So much of what we do at Tom’s Hardware depends on an evolving benchmark suite. Sometimes I put up news stories or Twitter posts asking for what you want to see from our reviews, and we’ve added a ton of testing based on that feedback. But we also keep up with industry trends and adopt testing for taxing new technologies as soon as we can.

Now, you’re already familiar with the H.264 video codec, which is instrumental in compressing high-definition video for distribution. Most of the devices you watch movies on employ fixed-function logic to accelerate decoding of H.264-based content, minimizing the host processor workload and, at least on mobile devices, extending battery life. But high-quality software-based encoding can still be pretty taxing, which is why we have Adobe’s Media Encoder, HandBrake, and TotalCode Studio in our standard benchmark suite.

What’s the point of three different benchmarks that involve H.264? As it turns out, each encoding algorithm is different, and at a given quality level, bit rate can vary quite a bit. The following chart, which comes from a comparison conducted by Lomonosov Moscow State University’s Graphics and Media Lab, demonstrates the x264 encoder’s efficiency compared to other popular options.

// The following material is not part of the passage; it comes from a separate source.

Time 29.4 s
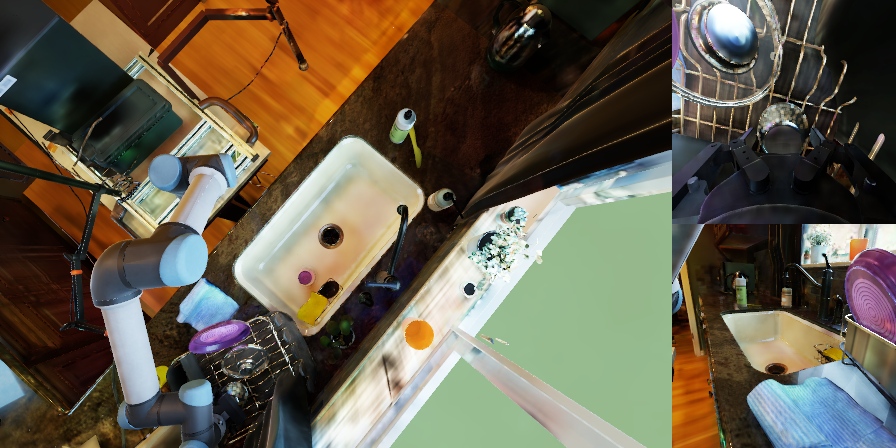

x264 benefits from years of development and optimization. It’s freely available under the terms of the GNU GPL for internal use, or you can license it commercially if your company is concerned about linking proprietary applications to GPL code. So, big companies like Netflix, Hulu, Amazon, and YouTube are leveraging it to get more quality from lower-bit rate files, preserving bandwidth and delivering a better experience. Meanwhile, enthusiasts and power users get to use it at home without paying anything, and open source front-ends like HandBrake employ it for H.264-based encoding.

But of course, we’re entering this era of higher-definition displays, higher dynamic range, and larger color space, all of which has to be represented by more data. That means larger video files if you want better quality. You can already see how streaming the nicest-looking content is getting increasingly more bandwidth-intensive. Fortunately, the standard for H.264’s successor, High Efficiency Video Coding, was recently published. It’s more computationally intensive, but should increase coding efficiency dramatically compared to H.264.

Instead of H.264’s 16x16-pixel macroblocks, HEVC employs something called a Coding Tree Unit that can be as large as 64x64, describing less complex areas more efficiently. Even still, 1080p encodes are expected to be five to 10 times more taxing, while 4K video multiplies those demands by another 4 to 16x. Fortunately, a lot of effort went into making sure that encoding can be parallelized, and I’ll illustrate the impact of this shortly.

How, you ask? Today, MulticoreWare (the company responsible for creating an OpenCL-accelerated version of x264 for Telestream’s Episode Encoder) is making pre-alpha code for its HEVC encoder available at Bitbucket. Its commercially-funded project began earlier this year, and it’ll employ the same business model as x264, meaning you can download and compile x265 under the GNU GPL as well. Leveraging source code from x264 (and indeed, with that project’s lead developer as an adviser), MulticoreWare is hoping to see x265 become a true successor.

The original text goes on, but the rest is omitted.